This is Tau!
Tau is inspired by Pi.AI and if you havent tried Pi yet, I strongly encourage you to try.
Like Pi, Tau's conversation is on continual conversation, unlike Chat based bots which feature many conversations and threads.
This is by design - Tau has a single conversation, like speaking to a human.
This is reflected by consulting Tau in decisions made along development: Order of features, voice type, etc.
Tau is a personal fun project.
I opened it as an open source for anyone to experiment with (fork), or just follow. (A star is appreciated!)
If you fork - delete history and facts to reset their knowledge and embark the journey anew!
- System Prompt: Speech-actions speak conversation structure.
- Conversation loop: A continueous conversation with ongoing context.
- Immediate memory: Reduce context by summarizing it to key points. Inject memory to System prompt.
- Long term memory: Save the running memory to vector database.
- Speech: Voice based conversation with hearing and speaking. (Whisper and OpenAI TTS)
- Vision infra: Set up Hailo-8L as an internal vision webservice.
- Setup Hailo-8L on Raspberry Pi, validate examples work.
- Look for best practices and options for integrating Hailo in your application.
- Set up a submodule git repo with hailo-as-a-servicehailo on
- Vision: Add Hailo-8L support for at least 1 model.

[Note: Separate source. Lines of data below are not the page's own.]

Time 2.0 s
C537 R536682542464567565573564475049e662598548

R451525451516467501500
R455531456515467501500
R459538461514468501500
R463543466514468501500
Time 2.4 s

- Vision: Add Hailo-8L support for a family of models (Object detection, face recognition, pose detection).
- Vision - Scene detection.
- Vision - Text extraction.
- Long term fetching: Pull from long term memory into context.

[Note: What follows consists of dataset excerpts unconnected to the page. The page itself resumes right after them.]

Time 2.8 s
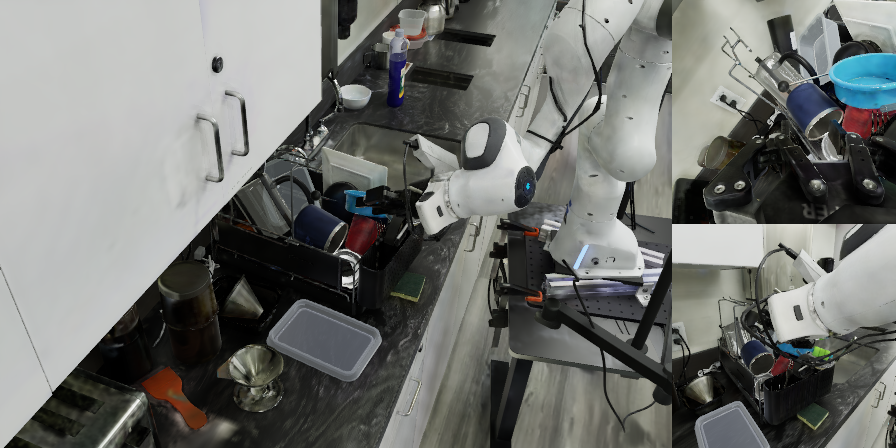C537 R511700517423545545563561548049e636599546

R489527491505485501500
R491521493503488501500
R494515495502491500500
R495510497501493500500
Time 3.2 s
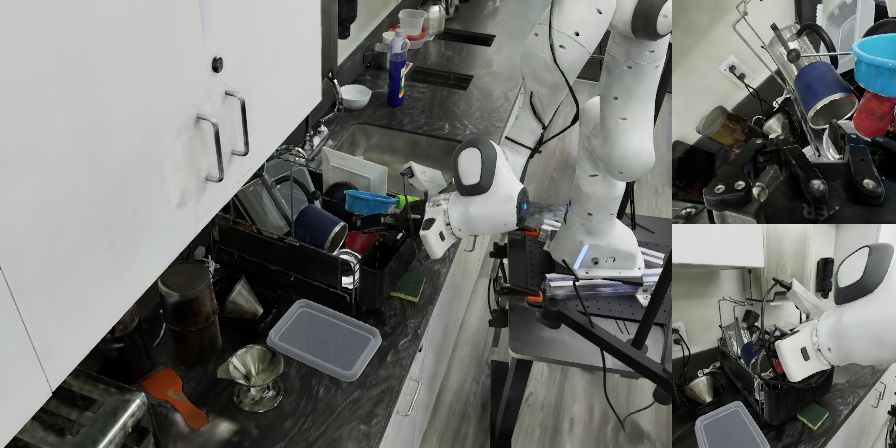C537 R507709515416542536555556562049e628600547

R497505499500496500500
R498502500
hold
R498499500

- Entity based memory: Add GraphRAG based memory.
- Advanced voice: Move to ElevenLabs advanced voices.
- Introspection: Add Introspection agent for active and background thinking and processing.

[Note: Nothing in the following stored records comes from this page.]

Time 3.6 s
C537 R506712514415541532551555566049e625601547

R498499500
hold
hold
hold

- Growth: Add nightly finetuning, move to smaller model.
Tau should be able to run on any linux with internet, but was tested only on a raspberry pi 5 8GB with official OS 64bit.
All needed keys are in .env_sample.
Copy it to .env and add your keys.
Currently, the main key is OpenAI (Chat, Speech, Whisper), and VoyageAI + Pinecone is for vectordb
I plan on moving back to Anthropic (3.5 sonnet only)
Groq was used for a fast understand action usecase
- Clone this repository to your Raspberry Pi:
git clone https://github.com/your-username/your-repo.git
- Copy .env_sample to .env and add all keys:
- ANTHROPIC_API_KEY: used for Claude based text completion and vision. Currently unused.
- OPENAI_API_KEY: Used for Speech, Whisper, vision and text.
- GROQ_API_KEY: Used for a super quick action understanding, May be replaced with embeddings.
- VOYAGE_API_KEY: VoyageAI is recommended by Anthropic. They offer the best embeddings to date (of when I selected it), and offer a great option for innovators.
- PINECONE_API_KEY: API Key of pinecone. Serverless is a great option.
- PINECONE_DIMENSION: Dimension of the embeddings generated by Voyage. Used for the setup of Pinecone
- PINECONE_INDEX_NAME: Name of the index in Pinecone, for memory
Run this out of order, preferred before microphone
- tau_speech.py: this consumes speech events, and produces actual speech
There are four programs to run by this order:
- services/face_service.py: this starts the face app, and reacts when speech occurs
- tau.py: this is the main LLM conversation loop
- services/microphone_listener.py this listens to your speech and emits events to tau.py as input
This project is licensed under the MIT License.